Потом топот удалился, и все стихло. Я закрыл глаза, подумал: «Куда это они побежали?..»
Очнулся я от стука в дверь, сел в постели, вглядываясь в темноту. Спросил:
— Кто там?
Голос Арика ответил:
— Это я, Вась… Открой!
«Арик! Чего он ночью вздумал?..»
— Сейчас, — ответил я и продолжал сидеть. Арик постучал опять. Тогда я поднялся, включил свет и направился к двери.
У Арика было заплаканное лицо.
— Ты чего? — спросил я его.
И Арик заговорил глухо, не отнимая рук от лица:
— В «Красных бойцах» газ взорвался… Два взрыва, не слыхал?.. Тетю Веру в больницу увезли.
— Какую тетю Веру? — не понял я, но чувствуя, что произошло что-то страшное, непоправимое.
— Ты что, не понимаешь? — глянул на меня Арик. — Твою мать… Она бросилась перекрывать газовую линию… прямо в огонь… Вася, что с тобой?!.. Васька!..
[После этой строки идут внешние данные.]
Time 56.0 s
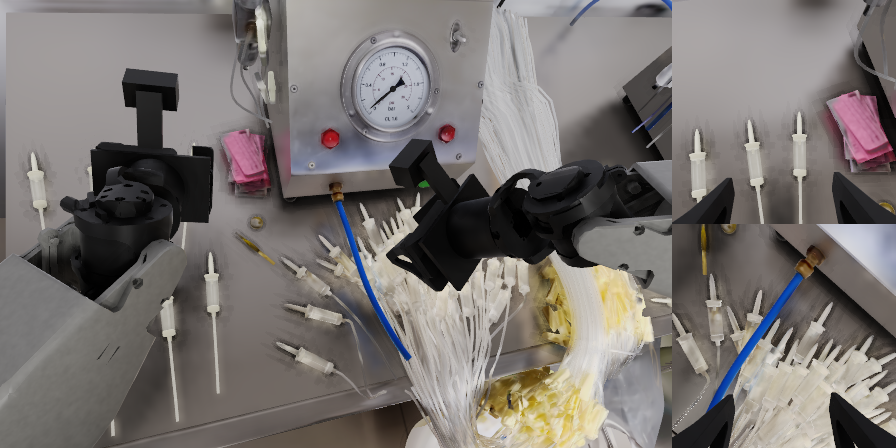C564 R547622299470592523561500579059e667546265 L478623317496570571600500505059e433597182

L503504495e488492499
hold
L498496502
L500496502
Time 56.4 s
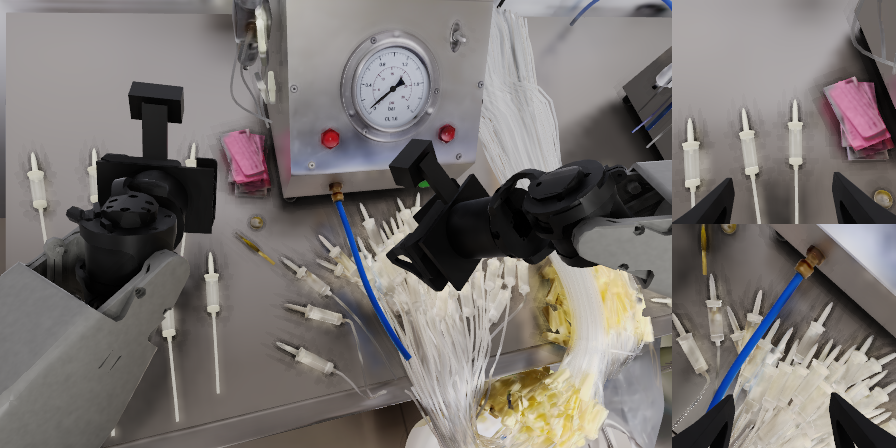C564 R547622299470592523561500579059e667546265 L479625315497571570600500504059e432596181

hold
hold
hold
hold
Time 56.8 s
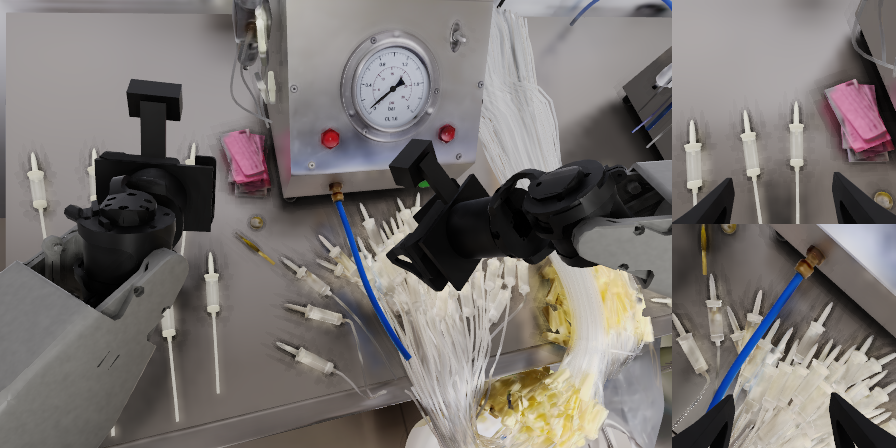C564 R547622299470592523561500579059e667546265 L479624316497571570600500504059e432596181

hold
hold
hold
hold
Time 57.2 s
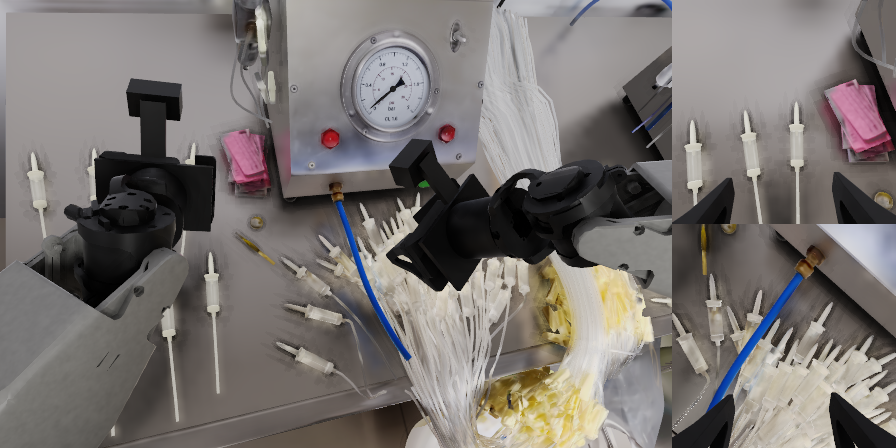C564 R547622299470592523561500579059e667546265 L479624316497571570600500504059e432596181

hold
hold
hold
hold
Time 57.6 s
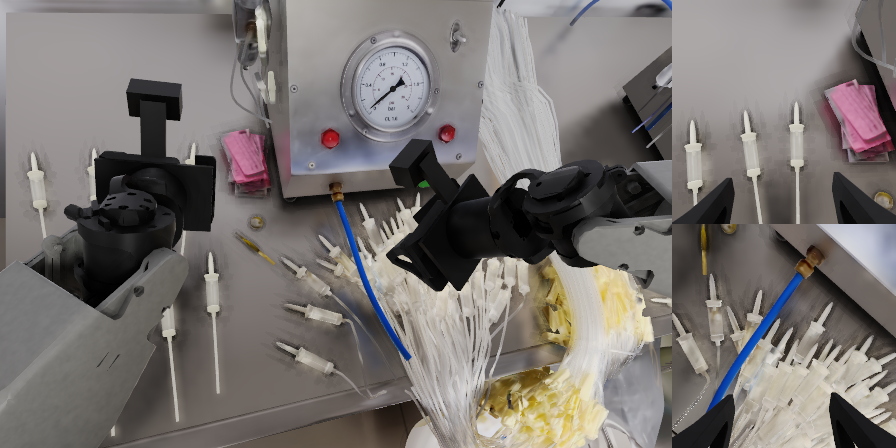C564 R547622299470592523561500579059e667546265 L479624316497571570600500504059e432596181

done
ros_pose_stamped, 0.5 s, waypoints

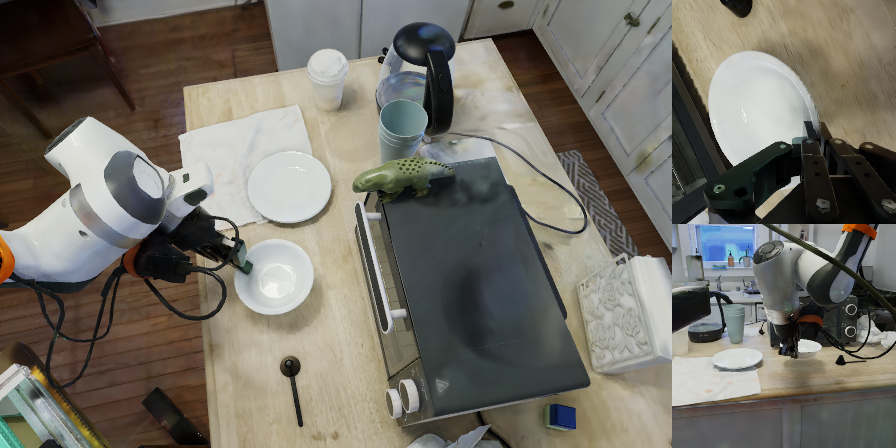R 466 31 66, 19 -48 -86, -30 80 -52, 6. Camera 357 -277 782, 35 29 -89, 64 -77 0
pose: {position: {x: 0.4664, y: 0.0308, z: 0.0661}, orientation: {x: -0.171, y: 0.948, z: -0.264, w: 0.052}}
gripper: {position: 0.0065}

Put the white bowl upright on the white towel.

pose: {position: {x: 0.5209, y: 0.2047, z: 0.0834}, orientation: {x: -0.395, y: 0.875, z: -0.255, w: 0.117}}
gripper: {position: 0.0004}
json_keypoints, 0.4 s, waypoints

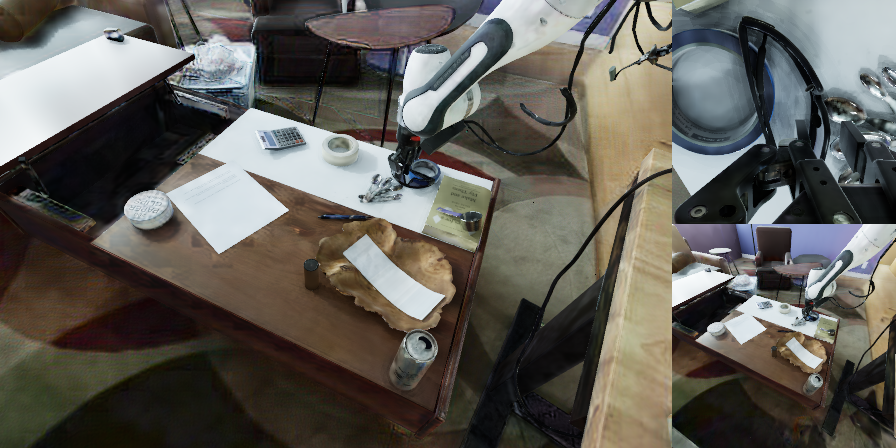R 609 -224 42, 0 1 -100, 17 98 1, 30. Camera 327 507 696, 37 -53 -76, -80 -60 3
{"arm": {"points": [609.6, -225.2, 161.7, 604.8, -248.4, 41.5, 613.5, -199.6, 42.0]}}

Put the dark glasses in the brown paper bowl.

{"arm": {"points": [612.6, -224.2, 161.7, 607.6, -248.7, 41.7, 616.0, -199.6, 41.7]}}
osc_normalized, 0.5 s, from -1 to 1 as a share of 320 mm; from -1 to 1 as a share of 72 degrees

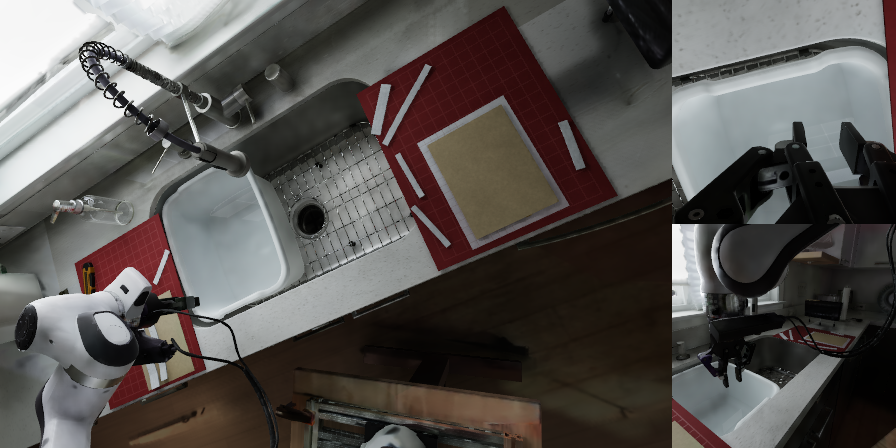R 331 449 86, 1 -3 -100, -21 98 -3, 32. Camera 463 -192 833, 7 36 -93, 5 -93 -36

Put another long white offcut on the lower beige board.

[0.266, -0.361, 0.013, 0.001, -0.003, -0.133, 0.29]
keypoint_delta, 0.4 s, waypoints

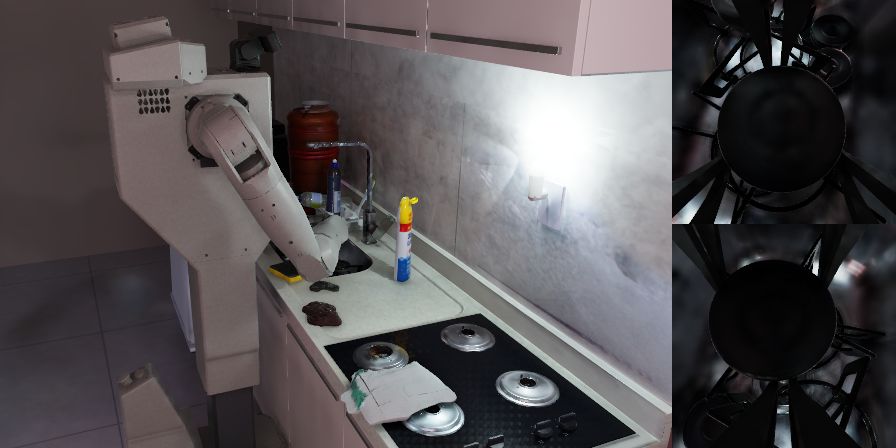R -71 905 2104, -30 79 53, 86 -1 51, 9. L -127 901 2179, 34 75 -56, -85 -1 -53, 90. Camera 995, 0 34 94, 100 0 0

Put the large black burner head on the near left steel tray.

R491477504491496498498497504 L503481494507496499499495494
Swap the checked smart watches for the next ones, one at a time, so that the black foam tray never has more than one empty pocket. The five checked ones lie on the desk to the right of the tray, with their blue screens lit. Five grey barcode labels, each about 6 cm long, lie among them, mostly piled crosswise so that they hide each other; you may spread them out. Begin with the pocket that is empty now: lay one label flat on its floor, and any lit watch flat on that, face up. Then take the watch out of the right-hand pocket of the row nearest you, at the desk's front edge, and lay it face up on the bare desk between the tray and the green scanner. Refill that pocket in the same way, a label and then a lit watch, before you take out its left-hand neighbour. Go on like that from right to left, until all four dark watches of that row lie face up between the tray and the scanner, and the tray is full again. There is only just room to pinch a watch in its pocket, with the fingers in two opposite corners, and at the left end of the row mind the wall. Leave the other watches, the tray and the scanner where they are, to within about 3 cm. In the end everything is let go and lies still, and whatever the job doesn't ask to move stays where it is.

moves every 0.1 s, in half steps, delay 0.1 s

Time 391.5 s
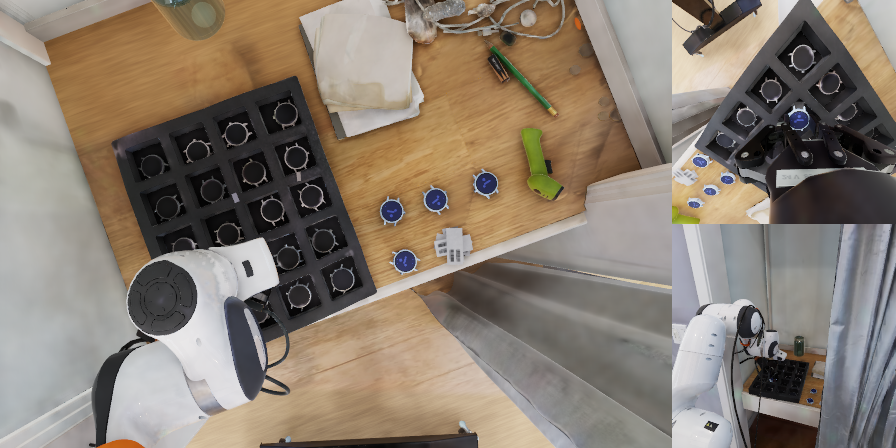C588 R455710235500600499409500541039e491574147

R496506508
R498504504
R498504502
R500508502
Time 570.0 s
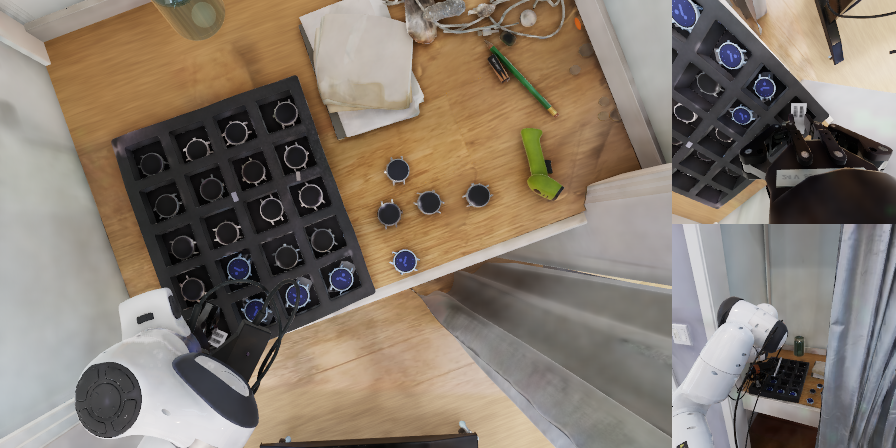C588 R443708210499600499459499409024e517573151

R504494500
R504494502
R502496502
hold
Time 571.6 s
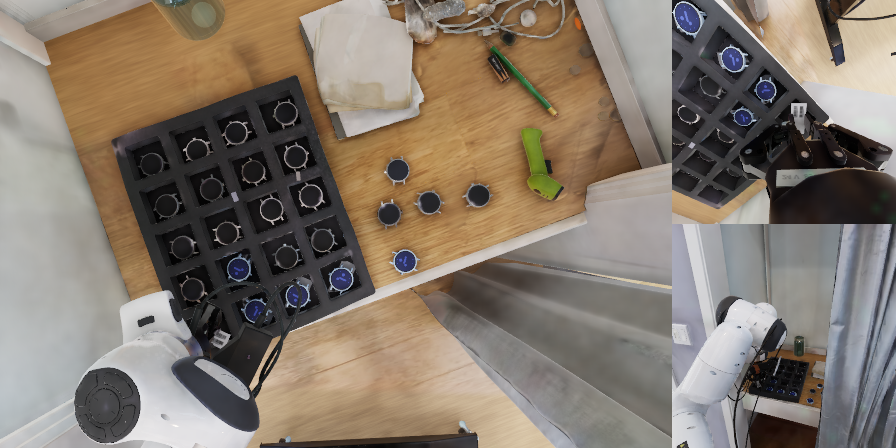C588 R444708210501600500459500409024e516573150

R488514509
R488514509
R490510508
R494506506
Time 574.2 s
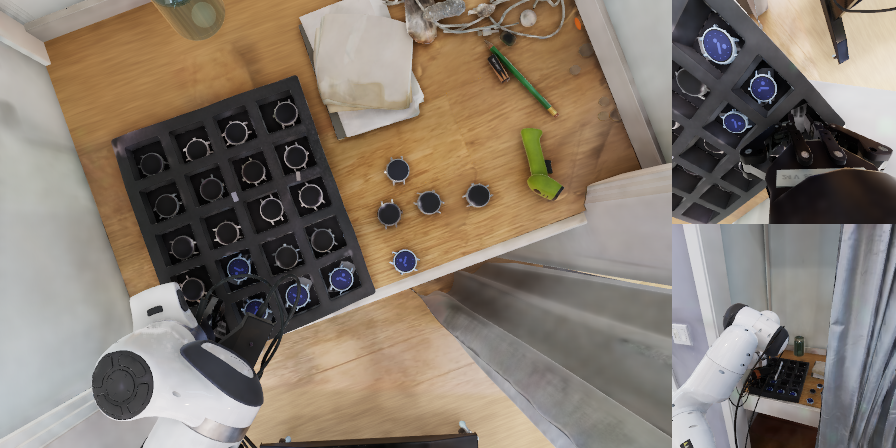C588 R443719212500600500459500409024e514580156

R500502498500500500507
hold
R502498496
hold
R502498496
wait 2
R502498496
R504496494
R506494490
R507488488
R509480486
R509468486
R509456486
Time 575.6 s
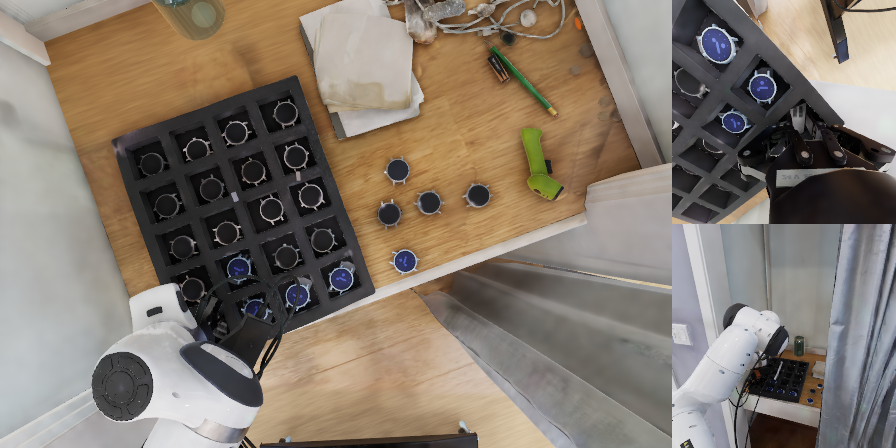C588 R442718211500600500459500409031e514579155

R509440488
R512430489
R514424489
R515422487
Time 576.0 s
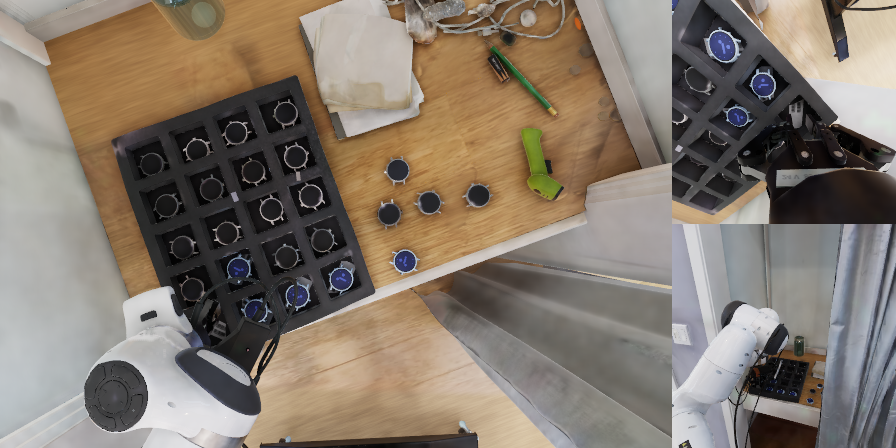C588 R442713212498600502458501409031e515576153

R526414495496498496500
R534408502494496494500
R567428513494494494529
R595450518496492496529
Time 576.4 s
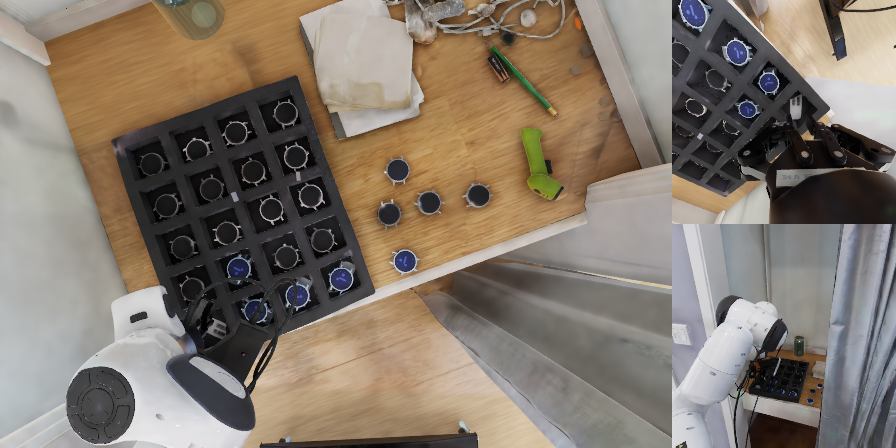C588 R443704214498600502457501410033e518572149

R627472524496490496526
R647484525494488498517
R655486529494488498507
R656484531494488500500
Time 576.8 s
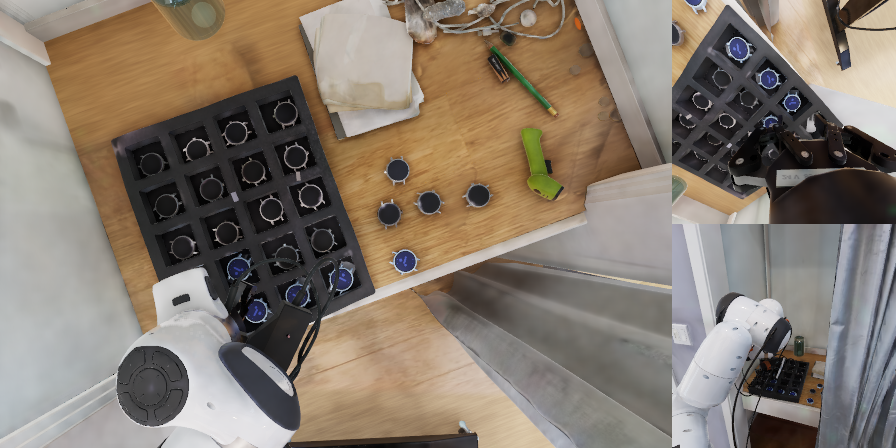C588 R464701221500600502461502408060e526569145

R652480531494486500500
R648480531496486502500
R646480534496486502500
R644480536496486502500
…В себя я пришел от прикосновения чьей-то руки. Большая, тяжелая и прохладная, она легла мне на лоб и замерла. Я открыл глаза. Надо мной склонился дядя Вася Постников.
— Ты можешь выслушать меня?
Я попытался кивнуть.
— Нам нельзя падать духом, Василек, понял? Нельзя! Мы — мужчины, и нам запрещено падать духом, не имеем мы на это никакого права…
Я перебил:
— Мама умерла?
Дядя Вася смотрел серьезно и прямо, словно что-то приказывал взглядом. Потом ответил:
— Да.
Далеко-далеко что-то беззвучно лопнуло, все поплыло перед глазами, и потолок тяжелой белой массой ринулся на меня…
39
Моросит, как через мелкое сито, теплый дождик. Булыжники мостовой осклизли. Двухколесная тележка, в оглобли которой мы впряглись, гулко гремит и дергает нас то в одну, то в другую сторону. Арик, раскрасневшийся, с мокрым от пота и дождя лицом, идет молчаливый, сосредоточенный. Позади тележки торопливо семенит тетя Женя…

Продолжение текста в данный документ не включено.